The two air strikes have raised concerns about whether the US military has become less careful, or less selective, in its targeting. President Donald Trump repeatedly said during his campaign that he would loosen restrictions intended to protect civilians during attacks against the Islamic State and other extremist groups.

Harsh treatment

The attack came as US forces took a new step in their campaign against the Islamic State, also known by the acronyms Isis or Isil. On Wednesday, US Special Forces troops and members of the Syrian Democratic Forces, the name used by the Kurdish and Arab forces working with the US military in northeastern Syria, were dropped into territory held by Islamic State near the Tabqa Dam on the Euphrates River, as more Kurdish forces crossed the river to reinforce them. The school in the town of Mansoura was not far from that area.

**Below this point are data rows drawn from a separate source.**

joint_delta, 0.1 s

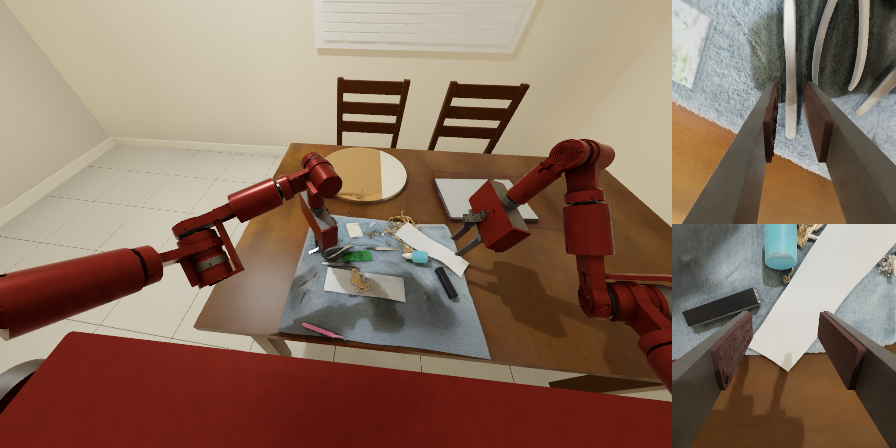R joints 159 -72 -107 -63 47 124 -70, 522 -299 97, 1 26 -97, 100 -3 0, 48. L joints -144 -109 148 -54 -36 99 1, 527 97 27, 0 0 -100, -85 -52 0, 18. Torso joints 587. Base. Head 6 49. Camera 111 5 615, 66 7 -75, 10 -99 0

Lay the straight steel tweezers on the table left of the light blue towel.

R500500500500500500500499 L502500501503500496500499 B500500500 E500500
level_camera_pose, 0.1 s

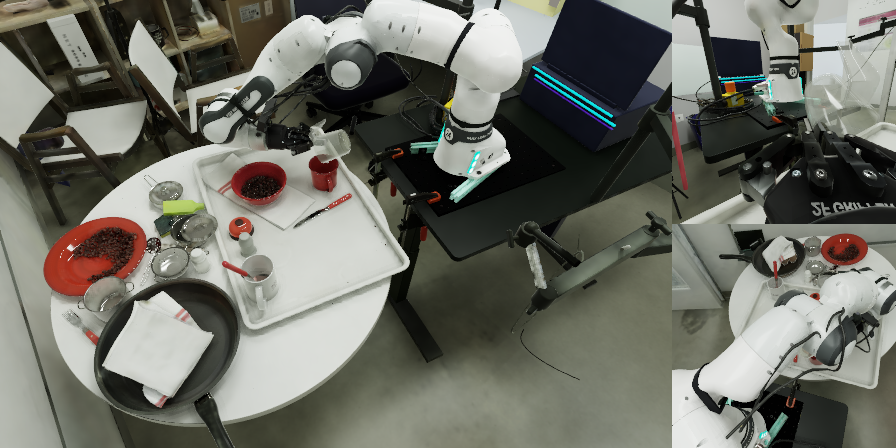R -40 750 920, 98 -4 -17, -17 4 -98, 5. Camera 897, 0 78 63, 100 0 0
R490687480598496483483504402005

Air strikes during the Obama administration also led to high civilian tolls, most notably during an operation last year in Manbij, when the city was held by Islamic State militants. Khaled al-Homsi, an activist from Palmyra who opposes both the Syrian government and Islamic State, said that among the displaced people at the school were families from Palmyra, which has changed hands several times in recent years, switching between pro-government and Islamic State forces.

Residents of Palmyra, an ancient city known for its Roman stone amphitheater, say they have endured bombing by government warplanes, harsh treatment and summary killings by the Islamic State, and reprisals and looting by pro-government forces retaking the area.